The water was so cold Samuel almost yelled again, but he put one hand over his mouth and held the noise in as best he could. He knew the men would be attracted by his splash and so he ducked under the water and kicked his feet, swimming like a trout. Underneath, the river was absolute blackness and ghostly silent. When he had swum as far as he possibly could, he carefully surfaced, filling his desperate lungs as silently as he could. The craving in his chest slowly eased as he took longer and more deliberate breaths-yet the noise of each still seemed deafeningly loud. He kept his mouth barely out of the water and scanned the banks for the men. They were standing a bit further back, illuminated in the pale moonlight, searching for him near where he fell. Samuel carefully back-paddled away from them, keeping close to the bank where his feet could just touch the bottom. Every trickle and every tiny sound he made carried easily across the water, but somehow the men still did not look towards him.

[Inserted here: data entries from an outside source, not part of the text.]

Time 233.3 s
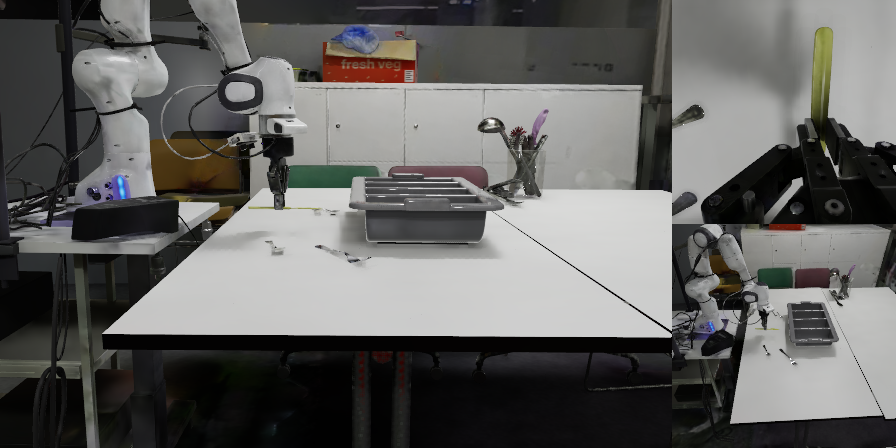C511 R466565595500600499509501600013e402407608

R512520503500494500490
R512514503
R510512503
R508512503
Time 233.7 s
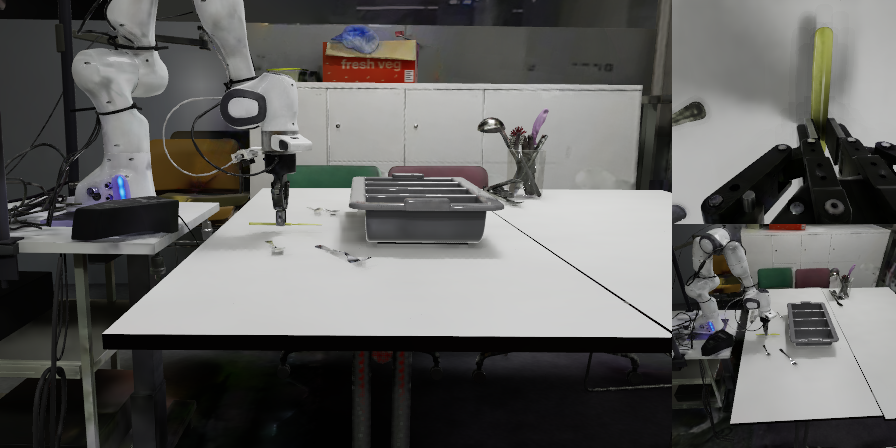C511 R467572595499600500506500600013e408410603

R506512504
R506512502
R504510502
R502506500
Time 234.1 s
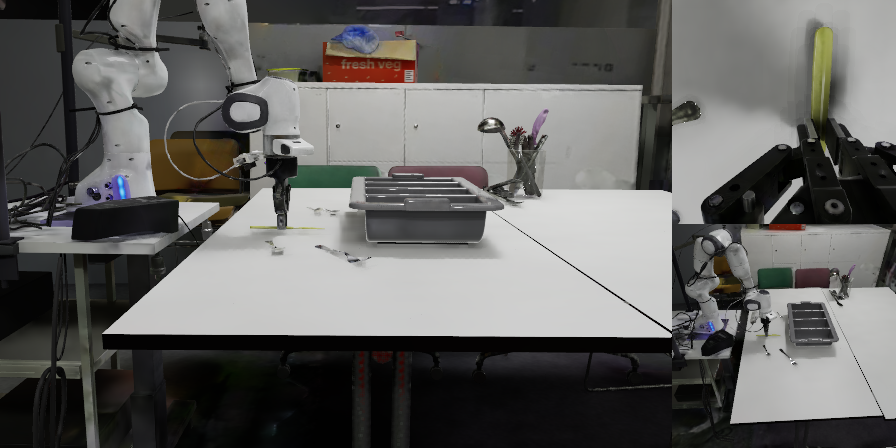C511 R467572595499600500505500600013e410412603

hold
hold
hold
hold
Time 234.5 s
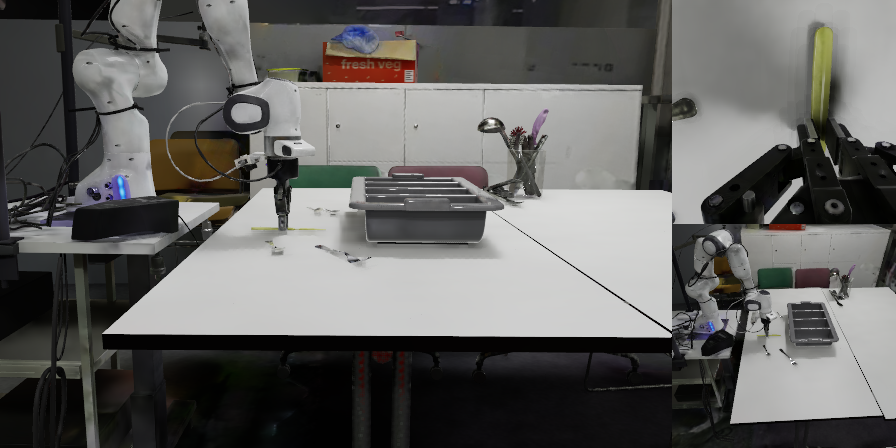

‘Ah, damn him!’ he heard one man finally say, his frosty breath forming a cloud before him. ‘It’s too cold and it’s as black as sin out here. I can’t see anything and I’m not getting wet on a night like this for some brat. Let’s just tell the boss we gave him the test and he failed. That will keep him happy. What’s one more dead kid?’ The other nodded and they were gone-vanishing abruptly into the trees.

Samuel stayed in the river for a long time, numbed and shivering. At first, he was too terrified to move, but after a time he realised if he stayed where he was, he would probably freeze to death. He waded along until he recognised the flattening in the bank with the dark shape of the swing rope hanging over it. He dragged his heavy legs onto the river’s edge and realised he was almost paralysed with cold. His body was so cold it burned like fire. Hugging his arms around him, he hauled himself from the river and hurried as well as he could up the rough, winding path towards the faint light of Tom’s house.

He banged on the door with his trembling fist again and again until, after what seemed like an age, it opened in before him. Tom’s father was there looking down at him with obvious surprise, still chewing on a mouthful of his dinner.